Writing in the New York Times this fall, critic Vanessa Friedman observed that “the gravitational forces of New York fashion are moving; its map is being rewritten and identity reinvented by a group of designers with a different sense of history and voices that demand to be heard.”
And what of interior design? Is it — like fashion — being reinvented by a new wave of designers? The place to find out may be Carl Dellatore’s new book, On Style (Rizzoli), a report on 50 designers who, he writes, not only have great taste but are “moving the discipline forward.” As he notes in the introduction, “Interior design has always been defined by its moment in time, generational movements that are, in turn, shaped by culture, economics, and fashion.”
In putting together the book, Dellatore found that “design has become democratized. It’s no longer only for the über-rich,” he tells Introspective, adding that “there’s a real proliferation of aesthetic diversity afoot.” The Internet has exposed designers and their clients to more visual information than ever before. As a result, he writes in On Style, “the variety of aesthetic lenses through which designers see interiors is expanding exponentially.”
That may actually make their job more difficult: To prove their worth to clients, designers need to tamp down the visual cacophony while also making sure the rooms they create don’t look like anybody else’s. This generation succeeds in doing just that, with the support of clients who don’t feel the need for furniture that matches or collections of artworks belonging to a single period or genre.
“With the inundation of inspiration images from Pinterest and Instagram, I think it’s important to find inspiration in singular things,” New York designer Michelle R. Smith tells Dellatore. Smith belongs to the coterie the author calls the Casual Bohemians, who, he says, “mix humble furnishings in exciting ways.”
Mixing furnishings — humble or not — makes it possible to satisfy more than one person at a time. Case in point: the Manhattan living room that New York–based Neal Beckstedt — whom Dellatore lists among this Devotees of Masculine Chic — designed with two sofas: one in beige linen for the husband and the other in teal velvet for the wife. The sofas don’t match; they’re fine just coexisting. Beckstedt, who grew up on a farm in Ohio, also knows how to bring rural charm to sophisticated surroundings. In the same apartment, he covered walls in reclaimed wood and placed an antique potter’s stand, which looks like farm machinery, alongside a clean-lined sofa.

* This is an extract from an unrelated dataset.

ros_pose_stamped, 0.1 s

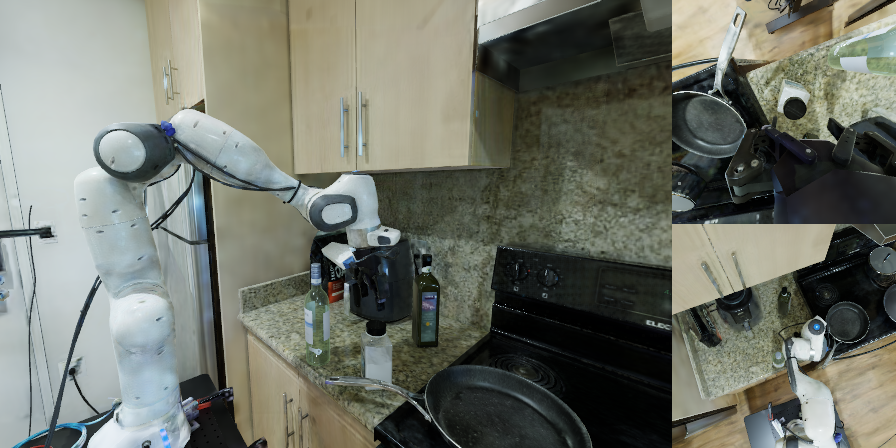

Another group is the New Traditionalists, who, Dellatore writes, “pay homage to classic design while responding to societal changes.” David Kleinberg already was a New Traditionalist when he left Parish-Hadley, in 1991, and founded David Kleinberg Design Associates (DKDA). Now, his young partners have followed suit. Among them is Matthew Bemis, whose work has both visual and tactile richness. “Every room needs a bit of leather or suede,” Bemis says in the book. “And metal details, whether in the architecture or on a piece of furniture. It adds a jewelry-like quality to the space.” Partner Lance Scott, who takes inspiration from fashion designers like Christian Dior, Oscar de la Renta and Valentino, tells Dellatore that he likes “crisply tailored upholstery with discreet dressmaker details.”
Still another New Traditionalist is DKDA partner Scott Sloat, whose explorations of fine craft include a chrome and ebonized mahogany bed and a set of dining-room chairs upholstered in woven horsehair. Asked his trademarks, Sloat lists “a mix of humble and luxurious materials: good woven textures, striped fabrics, great taffeta, contrast welts on upholstery and custom furniture.”
But these are new traditionalists, as proved by the edgy black leather skirts Sean Matijevich, formerly of DKDA, gave a pair of console tables in a Manhattan living room boasting artworks by Donald Judd, Andy Warhol and Gerhard Richter.
Stanford-educated Dan Fink, whom Dellatore labels a devotee of Masculine Restraint, began his career in design as an executive assistant planning retreats for his boss. Now, he has clients who can afford Pablo Picasso paintings but don’t want their houses to look like art museums. In one San Francisco living room, Picasso’s Jacqueline au Bandeau hangs above an Andrée Putman settee, while in the bedroom a pair of Ansel Adams photos are displayed alongside a table by the Swedish master Axel Einar Hjorth — obviously, not all the big names are hanging on the wall.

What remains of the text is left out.